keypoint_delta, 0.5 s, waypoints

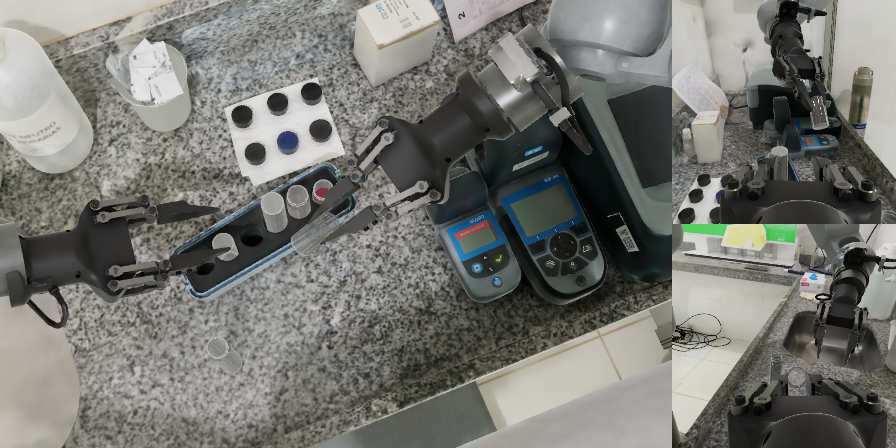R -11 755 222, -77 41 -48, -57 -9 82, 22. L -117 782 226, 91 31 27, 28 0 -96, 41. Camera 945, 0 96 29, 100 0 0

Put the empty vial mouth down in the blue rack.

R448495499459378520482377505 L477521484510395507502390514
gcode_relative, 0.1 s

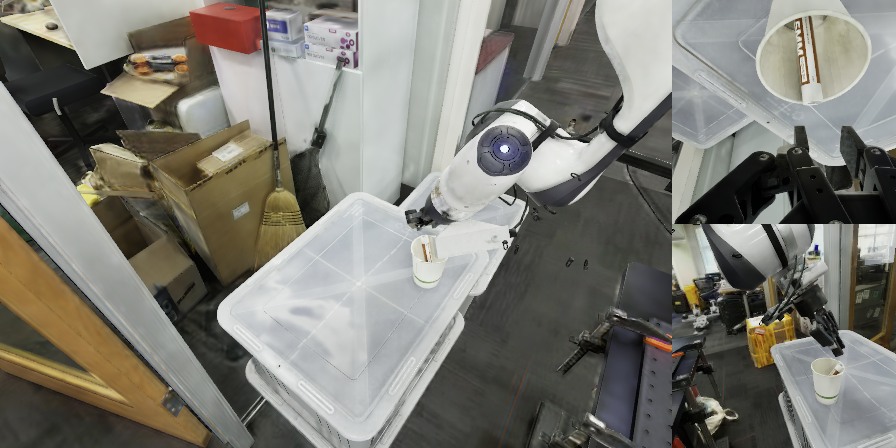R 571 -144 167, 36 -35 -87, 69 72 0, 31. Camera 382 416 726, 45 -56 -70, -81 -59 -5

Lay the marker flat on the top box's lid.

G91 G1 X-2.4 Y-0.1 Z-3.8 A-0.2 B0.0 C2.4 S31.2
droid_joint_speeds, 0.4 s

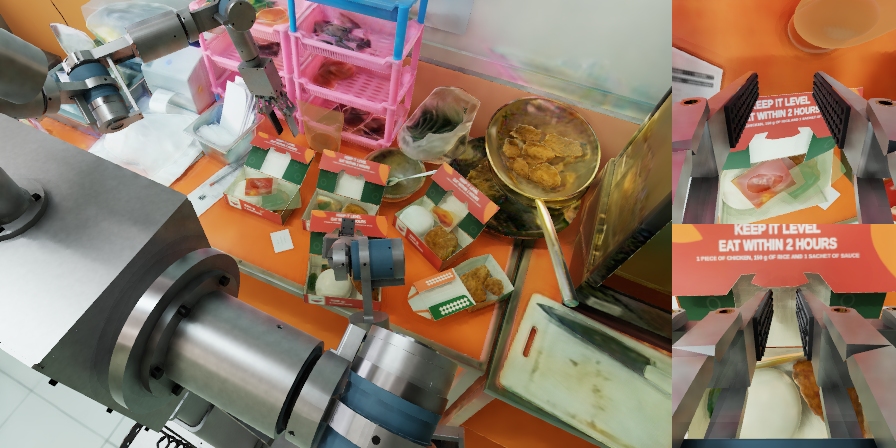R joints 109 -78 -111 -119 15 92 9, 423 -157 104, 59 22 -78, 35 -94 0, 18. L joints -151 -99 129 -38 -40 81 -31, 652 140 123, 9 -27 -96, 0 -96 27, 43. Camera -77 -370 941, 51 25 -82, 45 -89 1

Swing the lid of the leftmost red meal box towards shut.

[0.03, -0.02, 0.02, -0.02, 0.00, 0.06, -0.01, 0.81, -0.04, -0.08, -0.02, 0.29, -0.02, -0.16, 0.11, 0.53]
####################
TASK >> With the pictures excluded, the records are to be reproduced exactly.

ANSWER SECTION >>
keypoint_delta, 0.5 s, waypoints

R -11 755 222, -77 41 -48, -57 -9 82, 22. L -117 782 226, 91 31 27, 28 0 -96, 41. Camera 945, 0 96 29, 100 0 0

Put the empty vial mouth down in the blue rack.

R448495499459378520482377505 L477521484510395507502390514
gcode_relative, 0.1 s

R 571 -144 167, 36 -35 -87, 69 72 0, 31. Camera 382 416 726, 45 -56 -70, -81 -59 -5

Lay the marker flat on the top box's lid.

G91 G1 X-2.4 Y-0.1 Z-3.8 A-0.2 B0.0 C2.4 S31.2
droid_joint_speeds, 0.4 s

R joints 109 -78 -111 -119 15 92 9, 423 -157 104, 59 22 -78, 35 -94 0, 18. L joints -151 -99 129 -38 -40 81 -31, 652 140 123, 9 -27 -96, 0 -96 27, 43. Camera -77 -370 941, 51 25 -82, 45 -89 1

Swing the lid of the leftmost red meal box towards shut.

[0.03, -0.02, 0.02, -0.02, 0.00, 0.06, -0.01, 0.81, -0.04, -0.08, -0.02, 0.29, -0.02, -0.16, 0.11, 0.53]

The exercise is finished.